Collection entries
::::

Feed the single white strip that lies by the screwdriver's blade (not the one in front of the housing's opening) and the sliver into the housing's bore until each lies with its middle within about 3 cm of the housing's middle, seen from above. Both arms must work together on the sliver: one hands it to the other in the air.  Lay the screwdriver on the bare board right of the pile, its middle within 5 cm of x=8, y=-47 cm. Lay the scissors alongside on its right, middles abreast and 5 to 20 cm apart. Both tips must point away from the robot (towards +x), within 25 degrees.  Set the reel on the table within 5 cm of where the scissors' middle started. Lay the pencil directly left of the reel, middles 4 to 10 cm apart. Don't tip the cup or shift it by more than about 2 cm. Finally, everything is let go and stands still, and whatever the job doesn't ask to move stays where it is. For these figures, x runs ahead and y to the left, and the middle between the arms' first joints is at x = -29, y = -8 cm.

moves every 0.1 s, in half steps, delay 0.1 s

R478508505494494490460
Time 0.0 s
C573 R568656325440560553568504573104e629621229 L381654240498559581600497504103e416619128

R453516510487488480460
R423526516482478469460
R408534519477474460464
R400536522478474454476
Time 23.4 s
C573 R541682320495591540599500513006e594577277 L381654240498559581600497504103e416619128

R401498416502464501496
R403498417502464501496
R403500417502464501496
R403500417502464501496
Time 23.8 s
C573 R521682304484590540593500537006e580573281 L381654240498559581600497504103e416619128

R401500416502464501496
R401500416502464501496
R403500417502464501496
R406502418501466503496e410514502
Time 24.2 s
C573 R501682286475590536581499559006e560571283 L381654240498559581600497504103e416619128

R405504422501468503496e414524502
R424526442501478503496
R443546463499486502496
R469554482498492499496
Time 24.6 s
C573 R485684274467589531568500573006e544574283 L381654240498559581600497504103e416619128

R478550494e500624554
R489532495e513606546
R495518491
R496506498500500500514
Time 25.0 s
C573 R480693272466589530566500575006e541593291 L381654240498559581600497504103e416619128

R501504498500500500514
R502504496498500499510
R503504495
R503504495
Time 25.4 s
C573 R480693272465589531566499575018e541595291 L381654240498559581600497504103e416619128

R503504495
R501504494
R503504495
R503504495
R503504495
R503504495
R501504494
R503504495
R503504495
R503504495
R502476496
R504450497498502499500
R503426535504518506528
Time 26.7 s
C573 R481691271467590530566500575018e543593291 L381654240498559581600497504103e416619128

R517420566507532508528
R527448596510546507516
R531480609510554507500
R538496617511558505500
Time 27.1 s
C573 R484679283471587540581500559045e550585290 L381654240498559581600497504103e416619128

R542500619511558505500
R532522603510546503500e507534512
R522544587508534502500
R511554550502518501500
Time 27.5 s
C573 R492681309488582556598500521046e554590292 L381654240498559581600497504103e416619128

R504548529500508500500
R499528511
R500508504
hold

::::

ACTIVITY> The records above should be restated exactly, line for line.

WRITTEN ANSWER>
Feed the single white strip that lies by the screwdriver's blade (not the one in front of the housing's opening) and the sliver into the housing's bore until each lies with its middle within about 3 cm of the housing's middle, seen from above. Both arms must work together on the sliver: one hands it to the other in the air.  Lay the screwdriver on the bare board right of the pile, its middle within 5 cm of x=8, y=-47 cm. Lay the scissors alongside on its right, middles abreast and 5 to 20 cm apart. Both tips must point away from the robot (towards +x), within 25 degrees.  Set the reel on the table within 5 cm of where the scissors' middle started. Lay the pencil directly left of the reel, middles 4 to 10 cm apart. Don't tip the cup or shift it by more than about 2 cm. Finally, everything is let go and stands still, and whatever the job doesn't ask to move stays where it is. For these figures, x runs ahead and y to the left, and the middle between the arms' first joints is at x = -29, y = -8 cm.

moves every 0.1 s, in half steps, delay 0.1 s

R478508505494494490460
Time 0.0 s
C573 R568656325440560553568504573104e629621229 L381654240498559581600497504103e416619128

R453516510487488480460
R423526516482478469460
R408534519477474460464
R400536522478474454476
Time 23.4 s
C573 R541682320495591540599500513006e594577277 L381654240498559581600497504103e416619128

R401498416502464501496
R403498417502464501496
R403500417502464501496
R403500417502464501496
Time 23.8 s
C573 R521682304484590540593500537006e580573281 L381654240498559581600497504103e416619128

R401500416502464501496
R401500416502464501496
R403500417502464501496
R406502418501466503496e410514502
Time 24.2 s
C573 R501682286475590536581499559006e560571283 L381654240498559581600497504103e416619128

R405504422501468503496e414524502
R424526442501478503496
R443546463499486502496
R469554482498492499496
Time 24.6 s
C573 R485684274467589531568500573006e544574283 L381654240498559581600497504103e416619128

R478550494e500624554
R489532495e513606546
R495518491
R496506498500500500514
Time 25.0 s
C573 R480693272466589530566500575006e541593291 L381654240498559581600497504103e416619128

R501504498500500500514
R502504496498500499510
R503504495
R503504495
Time 25.4 s
C573 R480693272465589531566499575018e541595291 L381654240498559581600497504103e416619128

R503504495
R501504494
R503504495
R503504495
R503504495
R503504495
R501504494
R503504495
R503504495
R503504495
R502476496
R504450497498502499500
R503426535504518506528
Time 26.7 s
C573 R481691271467590530566500575018e543593291 L381654240498559581600497504103e416619128

R517420566507532508528
R527448596510546507516
R531480609510554507500
R538496617511558505500
Time 27.1 s
C573 R484679283471587540581500559045e550585290 L381654240498559581600497504103e416619128

R542500619511558505500
R532522603510546503500e507534512
R522544587508534502500
R511554550502518501500
Time 27.5 s
C573 R492681309488582556598500521046e554590292 L381654240498559581600497504103e416619128

R504548529500508500500
R499528511
R500508504
hold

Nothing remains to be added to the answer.